Monitoring of file access: as suggested by shodanshok, I used
DTrace
and this script to monitor file access. I used it while saving the alread open file, removed unrelated output and personal information, and the result centers around three files:CPU ID FUNCTION:NAME 1 18753 fop_open:entry Open: Workbook 0 18181 fop_create:return Create: temp_1 0 18753 fop_open:entry Open: temp_1 0 18753 fop_open:entry Open: Workbook 0 18753 fop_open:entry Open: Workbook 0 18753 fop_open:entry Open: temp_1 0 18888 fop_rename:entry Rename: Workbook -> temp_2 0 18888 fop_rename:entry Rename: temp_1 -> Workbook 0 18753 fop_open:entry Open: Workbook 0 18753 fop_open:entry Open: temp_2 0 18892 fop_remove:entry Remove: temp_2 0 18753 fop_open:entry Open: Workbook 0 18753 fop_open:entry Open: Workbook
The same procedure on another server where the problem does not occur yields a similar result:
CPU ID FUNCTION:NAME 1 25182 fop_create:return Create: temp_1 1 25750 fop_open:entry Open: temp_1 1 25750 fop_open:entry Open: Workbook 1 25750 fop_open:entry Open: temp_1 1 25750 fop_open:entry Open: Workbook 1 25750 fop_open:entry Open: temp_1 1 25889 fop_rename:entry Rename: Workbook -> temp_2 1 25889 fop_rename:entry Rename: temp_1 -> Workbook 1 25750 fop_open:entry Open: Workbook 1 25750 fop_open:entry Open: temp_2 1 25893 fop_remove:entry Remove: temp_2 1 25750 fop_open:entry Open: Workbook 1 25750 fop_open:entry Open: Workbook 1 25750 fop_open:entry Open: Workbook
I also added timestamps (
walltimestamp
) to the script, but in both cases all file operations take place at the same second. => did not make a difference- Import disks on another host to check if pool fragmentation or disks are faulty => did not make a difference
- Move data and root pool over to identical machine to rule out cabling, mainboard etc. => problem does persist, so must be either the root pool (software) or a specific hardware that is incompatible with the software (or did suddenly become incompatible...)
Could you suggest anything else that be be the cause of this behavior?
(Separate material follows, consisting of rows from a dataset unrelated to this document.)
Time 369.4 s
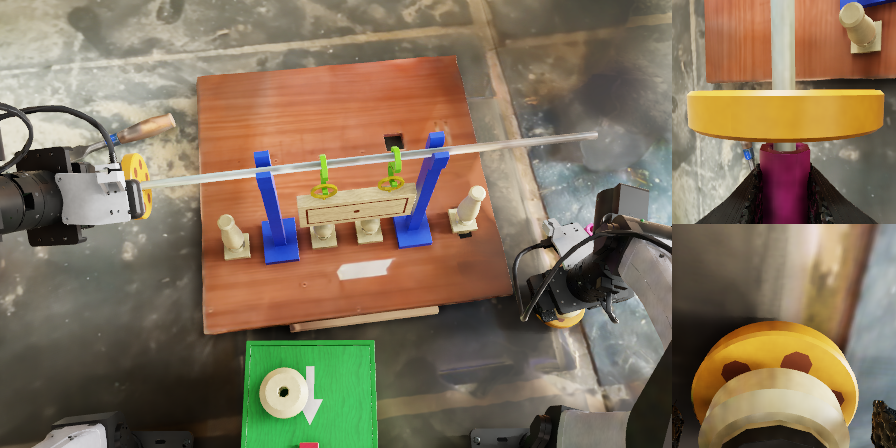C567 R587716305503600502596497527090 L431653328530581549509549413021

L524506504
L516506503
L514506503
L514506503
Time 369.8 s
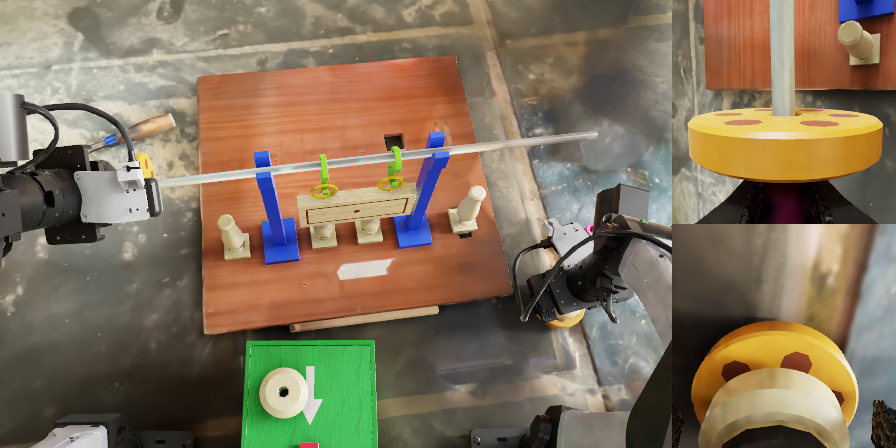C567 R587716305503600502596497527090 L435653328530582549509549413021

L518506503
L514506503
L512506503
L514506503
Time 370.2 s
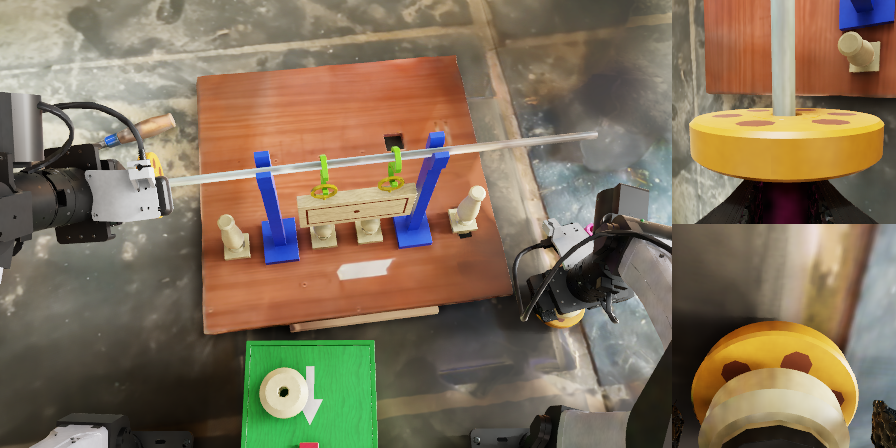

Or did you experience something similar? because I could not find anything helpful online, I suspect it is either a strange hardware problem (because it is limited to one machine) or a problem with Windows/Office.
Solution:
The problem only affects OmniOS r151018, not previous versions. This thread on the omnios-discuss mailing list was exactly about my problem, quote from Geoff:
So,
biteCount++;
I guess. The problem was solved by applying the fix and doing a fast reboot.Lessons for the future: before attempting any troubleshooting, just use the advanced search on the official mailing lists, because most likely your problem already occurred on someone else's machine. Also, spin up a quick VM to rule out any software, updates or configuration errors before looking for hardware errors.
How I got there:
After several different tests as seen in the updated question, I narrowed it down to either software problems or hardware/driver conflicts on the specific hardware. To rule out the second, I installed two fresh OmniOS virtual machines, r151018 and r151016 on another host and configured by hand a basic SMB share on each of them.
The r151018 experienced the problem, r151016 works fine. I suspect I did not notice it in my very first tests, because I only rolled back some updates on r151018, not back to an earlier release. I think the problem must have been existed longer than I assumed.
When looking for a way to only update packages one by one, I looked at the mailing list and searched for
smb
from the last 6 months, where the correct solution/same problem popped up, dated back from May.